Mr. Ruark finds that the President and his Administration never really wanted an honest investigation, but only to make "a few righteous noises, trap a willing sucker as fall guy in the investigative end, and then let the whole smelly mess subside under the rubble of time and confusion." He suggests that it would so end unless Mr. McGrath tendered his resignation. He urges, in the meantime, that Mr. Morris come home to New York to tilt at "a few fresh windmills".
A letter writer from Pinehurst comments on the March 29 editorial, "Eisenhower and the Independents", finding that it had protested too strongly to warrant complete belief in its political independence. He finds that the newspaper was clearly an Eisenhower partisan in recommending that independent voters support General Eisenhower and no one else. He also thinks that the thesis explained therein of Bernard DeVoto, that independent voters should support Governor Stevenson and not General Eisenhower, was equally flawed in jumping the gun, as no nominations had yet occurred. He faults the newspaper for taking the stance that General Eisenhower should be elected, even before the Democratic nominee was known. He suggests to fellow independent voters that they wait and determine who the nominees would be and then examine the discussion of the issues, before rendering any decision.

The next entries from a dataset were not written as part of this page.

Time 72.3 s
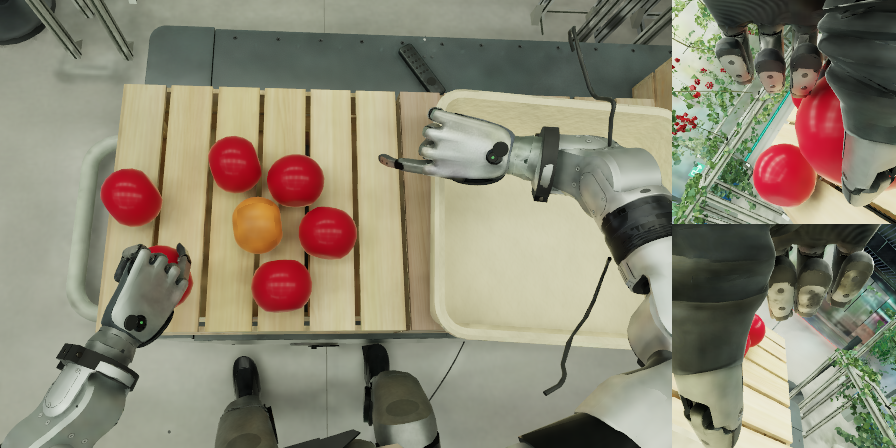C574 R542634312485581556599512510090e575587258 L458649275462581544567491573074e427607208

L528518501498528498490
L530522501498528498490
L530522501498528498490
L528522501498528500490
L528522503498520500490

A letter writer finds that editorial pages generally were against the New Deal and Fair Deal, while the financial and business sections of the newspapers were silently in favor of the programs. A recent survey by the Department of Commerce provided some startling figures, he says, about the "creeping socialism" of which the editorial pages warned. For instance, it showed that in 1950, American business, manufacturing, mining, railroads and other transportation, and electric and gas utilities had spent 14 billion dollars for new plants and equipment, more than the entire value of the same plants in 1931. Under the two successive Democratic Administrations, the actual value of finished goods produced in North Carolina had increased a little over 221 percent since 1929, and the number of manufacturing plants in the state had increased by 110 percent. He concludes that if that amounted to "creeping socialism", he would hope for another decade of the same.
A letter writer, director of special education in the Charlotte City Schools, thanks the newspaper for its Children's News section, providing opportunities for even first-graders to bridge the gap between school and the current events taking place in the community, that it would help put reading in its proper place in daily life, in a time when there was so much emphasis on radio and television as the source of information.